One of the topics I cover in Philosophy 101 with my students is Sophism.
The Sophists were a group of people in ancient Greece (before even Socrates, Plato and Aristotle) who worked to perfect the art of persuasive speaking. They were itinerant speakers, traveling around giving speeches. Before mass media like the internet, television or newspapers, you could have a strong, effective speaker take your message around to influence the crowds. Many of them were “mouths for hire,” you might say.
They were largely effective, and created a template for professions where persuasive speaking was an asset, such as lawyers and politicians.
Socrates (according to his student Plato) was not a fan of the Sophists. He felt that being able to convince people to believe something was not nearly as valuable as actual philosophy which invited people to think for themselves. What’s the value in being able to win an argument if nobody is actually learning anything?
In the internet/social media age, this approach has essentially taken over. Many people have demonstrated that they simply wish to pick and support a side on a topic rather than wrestle with it themselves. Thinking for yourself is difficult. You constantly encounter new topics and find new information and perspectives you have to consider. The lazy approach means you just need to find someone who you decide to agree with. Whether that’s a particular politician, tik tok personality or preacher; it frees you from having to give thought and consideration yourself.
And these modern day sophists are more than willing to tell you what to think, so that they can control you and monetize you for their own benefit.
This is unsurprising when it comes to politicians and media personalities, but it’s incredibly disheartening in churches and faith communities.

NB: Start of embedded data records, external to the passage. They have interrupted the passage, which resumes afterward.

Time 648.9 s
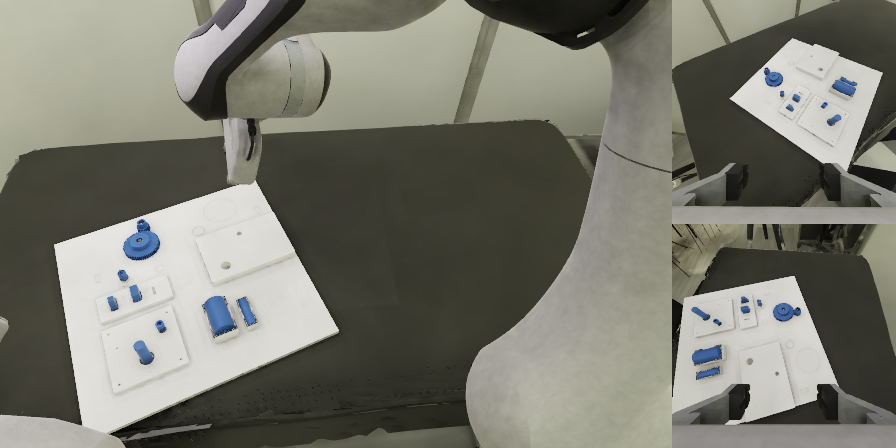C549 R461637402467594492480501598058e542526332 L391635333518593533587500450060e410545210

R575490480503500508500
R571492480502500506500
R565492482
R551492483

Yet, in studying modern Christianity, author Andrew Root found that most megachurch pastors are communicators who say “simple things in interesting ways.”
I worked for several years at a church with a pastor who had the reputation of being a great preacher. Indeed, when I first arrived, I quickly saw that he was one of the most naturally skilled communicators I’d known. Sadly, over the years, I watched his laziness cause him to stop using his gifts to make any kind of useful impact, but rather he just started relying on lazy cliches and political positioning. Most people didn’t notice, because they liked his funny stories.
When I was at that church, he told me that my communicating invited people to take hold of ideas and wrestle with them, but that I needed to put those ideas “in their lap.” Meaning, instead of inviting people to think for themselves and wrestle with ideas and mysteries, I needed to just tell them what to think. It’s the antithesis of who I am, but he’s right that the only way to be an effective sophist is to make sure everyone agrees with you at the end of your message.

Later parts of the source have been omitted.